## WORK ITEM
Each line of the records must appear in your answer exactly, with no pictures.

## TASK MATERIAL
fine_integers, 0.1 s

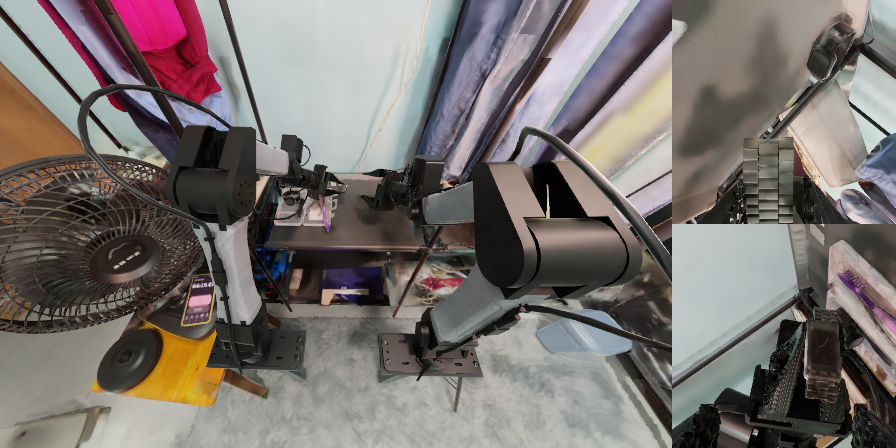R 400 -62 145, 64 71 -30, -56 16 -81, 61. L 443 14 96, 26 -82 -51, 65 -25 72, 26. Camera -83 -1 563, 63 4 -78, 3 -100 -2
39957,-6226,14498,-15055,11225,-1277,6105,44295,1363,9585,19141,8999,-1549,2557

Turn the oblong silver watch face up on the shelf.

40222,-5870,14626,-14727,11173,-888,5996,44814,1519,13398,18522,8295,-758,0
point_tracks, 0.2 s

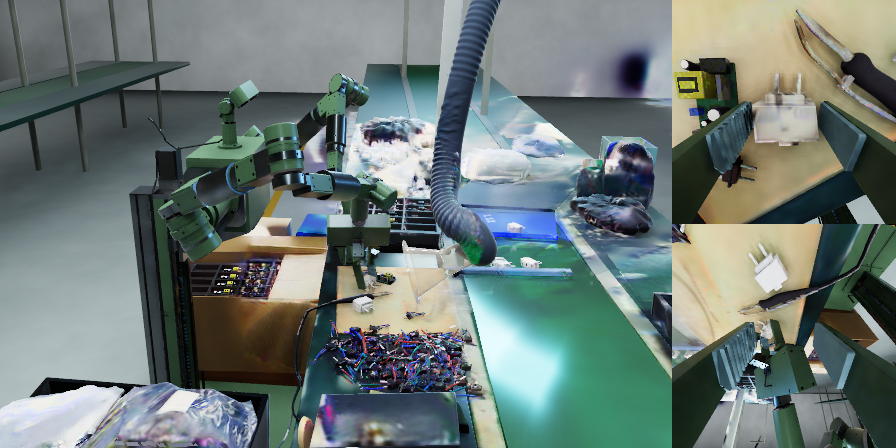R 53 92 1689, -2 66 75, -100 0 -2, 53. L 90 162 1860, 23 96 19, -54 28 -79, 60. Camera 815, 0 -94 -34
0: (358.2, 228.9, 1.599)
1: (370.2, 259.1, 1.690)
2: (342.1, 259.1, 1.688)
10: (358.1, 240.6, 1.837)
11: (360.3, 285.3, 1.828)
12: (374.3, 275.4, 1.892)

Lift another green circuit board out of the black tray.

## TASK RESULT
fine_integers, 0.1 s

R 400 -62 145, 64 71 -30, -56 16 -81, 61. L 443 14 96, 26 -82 -51, 65 -25 72, 26. Camera -83 -1 563, 63 4 -78, 3 -100 -2
39957,-6226,14498,-15055,11225,-1277,6105,44295,1363,9585,19141,8999,-1549,2557

Turn the oblong silver watch face up on the shelf.

40222,-5870,14626,-14727,11173,-888,5996,44814,1519,13398,18522,8295,-758,0
point_tracks, 0.2 s

R 53 92 1689, -2 66 75, -100 0 -2, 53. L 90 162 1860, 23 96 19, -54 28 -79, 60. Camera 815, 0 -94 -34
0: (358.2, 228.9, 1.599)
1: (370.2, 259.1, 1.690)
2: (342.1, 259.1, 1.688)
10: (358.1, 240.6, 1.837)
11: (360.3, 285.3, 1.828)
12: (374.3, 275.4, 1.892)

Lift another green circuit board out of the black tray.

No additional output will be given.